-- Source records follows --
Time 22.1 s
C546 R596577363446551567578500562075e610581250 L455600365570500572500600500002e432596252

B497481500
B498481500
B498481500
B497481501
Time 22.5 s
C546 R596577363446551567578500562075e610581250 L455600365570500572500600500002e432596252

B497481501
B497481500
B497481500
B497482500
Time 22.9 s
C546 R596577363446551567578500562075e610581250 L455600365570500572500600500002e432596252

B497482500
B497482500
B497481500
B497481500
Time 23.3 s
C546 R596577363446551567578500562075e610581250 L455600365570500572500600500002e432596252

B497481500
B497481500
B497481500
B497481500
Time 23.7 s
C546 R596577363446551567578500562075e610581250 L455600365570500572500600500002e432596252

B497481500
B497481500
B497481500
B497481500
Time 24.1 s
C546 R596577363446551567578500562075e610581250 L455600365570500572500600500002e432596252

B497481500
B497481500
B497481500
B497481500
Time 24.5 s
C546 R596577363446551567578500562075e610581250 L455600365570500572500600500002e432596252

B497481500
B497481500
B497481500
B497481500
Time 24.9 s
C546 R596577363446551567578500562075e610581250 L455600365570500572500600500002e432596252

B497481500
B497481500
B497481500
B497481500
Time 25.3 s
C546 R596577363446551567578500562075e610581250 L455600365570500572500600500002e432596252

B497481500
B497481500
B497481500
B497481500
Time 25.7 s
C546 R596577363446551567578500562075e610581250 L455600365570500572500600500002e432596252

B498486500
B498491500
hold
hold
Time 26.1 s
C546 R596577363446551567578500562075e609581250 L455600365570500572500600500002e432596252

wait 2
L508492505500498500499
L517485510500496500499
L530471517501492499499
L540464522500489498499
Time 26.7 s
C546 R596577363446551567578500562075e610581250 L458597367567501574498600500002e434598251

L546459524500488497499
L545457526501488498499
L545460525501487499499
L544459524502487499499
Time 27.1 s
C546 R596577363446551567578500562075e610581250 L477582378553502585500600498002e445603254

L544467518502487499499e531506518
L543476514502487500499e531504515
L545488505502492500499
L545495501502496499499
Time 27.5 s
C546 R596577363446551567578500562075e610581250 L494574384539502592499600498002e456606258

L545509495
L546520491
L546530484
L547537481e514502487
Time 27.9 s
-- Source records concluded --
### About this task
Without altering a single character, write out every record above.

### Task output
Time 22.1 s
C546 R596577363446551567578500562075e610581250 L455600365570500572500600500002e432596252

B497481500
B498481500
B498481500
B497481501
Time 22.5 s
C546 R596577363446551567578500562075e610581250 L455600365570500572500600500002e432596252

B497481501
B497481500
B497481500
B497482500
Time 22.9 s
C546 R596577363446551567578500562075e610581250 L455600365570500572500600500002e432596252

B497482500
B497482500
B497481500
B497481500
Time 23.3 s
C546 R596577363446551567578500562075e610581250 L455600365570500572500600500002e432596252

B497481500
B497481500
B497481500
B497481500
Time 23.7 s
C546 R596577363446551567578500562075e610581250 L455600365570500572500600500002e432596252

B497481500
B497481500
B497481500
B497481500
Time 24.1 s
C546 R596577363446551567578500562075e610581250 L455600365570500572500600500002e432596252

B497481500
B497481500
B497481500
B497481500
Time 24.5 s
C546 R596577363446551567578500562075e610581250 L455600365570500572500600500002e432596252

B497481500
B497481500
B497481500
B497481500
Time 24.9 s
C546 R596577363446551567578500562075e610581250 L455600365570500572500600500002e432596252

B497481500
B497481500
B497481500
B497481500
Time 25.3 s
C546 R596577363446551567578500562075e610581250 L455600365570500572500600500002e432596252

B497481500
B497481500
B497481500
B497481500
Time 25.7 s
C546 R596577363446551567578500562075e610581250 L455600365570500572500600500002e432596252

B498486500
B498491500
hold
hold
Time 26.1 s
C546 R596577363446551567578500562075e609581250 L455600365570500572500600500002e432596252

wait 2
L508492505500498500499
L517485510500496500499
L530471517501492499499
L540464522500489498499
Time 26.7 s
C546 R596577363446551567578500562075e610581250 L458597367567501574498600500002e434598251

L546459524500488497499
L545457526501488498499
L545460525501487499499
L544459524502487499499
Time 27.1 s
C546 R596577363446551567578500562075e610581250 L477582378553502585500600498002e445603254

L544467518502487499499e531506518
L543476514502487500499e531504515
L545488505502492500499
L545495501502496499499
Time 27.5 s
C546 R596577363446551567578500562075e610581250 L494574384539502592499600498002e456606258

L545509495
L546520491
L546530484
L547537481e514502487
Time 27.9 s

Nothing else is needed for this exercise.